À la suite de la tournée de Madame la Ministre des Pêches et de l’Économie maritime dans la région de Saint-Louis
Le Mouvement des Professionnels du Secteur de la Pêche Industrielle et Artisanale salue la démarche engagée à travers la tournée de terrain effectuée dans la région de Saint-Louis.
Cette démarche présente un intérêt particulier pour l’ensemble des acteurs de la filière, car elle permet de rapprocher l’action publique des réalités vécues quotidiennement par les pêcheurs, mareyeurs, transformateurs, aquaculteurs, industriels, commerçants et autres professionnels du secteur.
Nous considérons notamment comme positives les initiatives relatives à l’aquaculture, au développement de la pêche continentale, à l’amélioration des infrastructures, à la sécurité des pêcheurs et au renforcement de la souveraineté alimentaire.
- Une filière stratégique pour la souveraineté nationale
La pêche ne doit pas être considérée uniquement comme une activité économique.

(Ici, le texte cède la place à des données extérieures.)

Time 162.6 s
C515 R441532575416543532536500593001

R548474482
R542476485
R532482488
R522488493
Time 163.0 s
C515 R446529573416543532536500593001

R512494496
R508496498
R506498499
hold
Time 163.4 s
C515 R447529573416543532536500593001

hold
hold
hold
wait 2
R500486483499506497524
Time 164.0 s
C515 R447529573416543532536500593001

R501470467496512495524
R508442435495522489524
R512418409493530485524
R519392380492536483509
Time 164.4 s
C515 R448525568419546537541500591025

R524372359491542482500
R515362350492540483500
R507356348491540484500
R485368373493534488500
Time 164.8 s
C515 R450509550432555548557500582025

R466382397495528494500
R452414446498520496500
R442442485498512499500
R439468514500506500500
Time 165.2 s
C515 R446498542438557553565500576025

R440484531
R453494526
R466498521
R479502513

Elle constitue un secteur stratégique pour le Sénégal.
Elle contribue à l’alimentation des populations, à la création d’emplois, aux revenus des ménages, à l’activité industrielle, au commerce et au développement des territoires côtiers et continentaux.
À ce titre, le Mouvement estime que la politique nationale des pêches doit poursuivre un objectif central : faire de la pêche un véritable moteur de souveraineté alimentaire, économique et sociale.
- Renforcer le dialogue entre l’État et les professionnels
La tournée ministérielle montre l’importance du dialogue direct avec les acteurs.
Le Mouvement propose que cette dynamique soit poursuivie de manière permanente à travers un cadre national de concertation réunissant régulièrement :
les organisations de pêche artisanale ;
les professionnels de la pêche industrielle ;
les mareyeurs ;
les transformateurs ;
les aquaculteurs ;
les organisations de femmes ;
les jeunes professionnels ;
les acteurs scientifiques et techniques ;
les représentants de l’administration.
L’objectif doit être de permettre aux décisions publiques de tenir compte à la fois des données scientifiques, des impératifs économiques et de l’expérience des professionnels de terrain.
- Pêche artisanale : améliorer les conditions de travail et de sécurité
Les difficultés observées au niveau des sites de pêche montrent la nécessité de poursuivre les investissements dans les infrastructures et la sécurité.
Le Mouvement appelle notamment à renforcer :
les infrastructures de débarquement ;
les équipements de sécurité ;
l’accès à l’eau et à l’électricité ;
les installations de conservation et de stockage ;
l’hygiène dans les sites de débarquement ;
l’accès aux équipements adaptés ;
la formation des professionnels ;
l’accompagnement des femmes transformatrices et mareyeuses.
La sécurité des pêcheurs doit rester une priorité absolue.
- Pêche industrielle : renforcer la compétitivité et la transformation locale
La pêche industrielle doit également être intégrée dans une stratégie nationale de transformation et de création de valeur.
Il est nécessaire de favoriser davantage la transformation locale des produits halieutiques, le développement des infrastructures industrielles et la création d’emplois qualifiés.
Le Mouvement considère que la compétitivité du secteur doit aller de pair avec une gestion durable des ressources halieutiques et avec une meilleure intégration des professionnels nationaux dans les chaînes de valeur.
- Aquaculture : une opportunité stratégique
Le développement de l’aquaculture constitue une perspective importante pour réduire la pression sur certaines ressources halieutiques et renforcer l’offre nationale en produits aquatiques.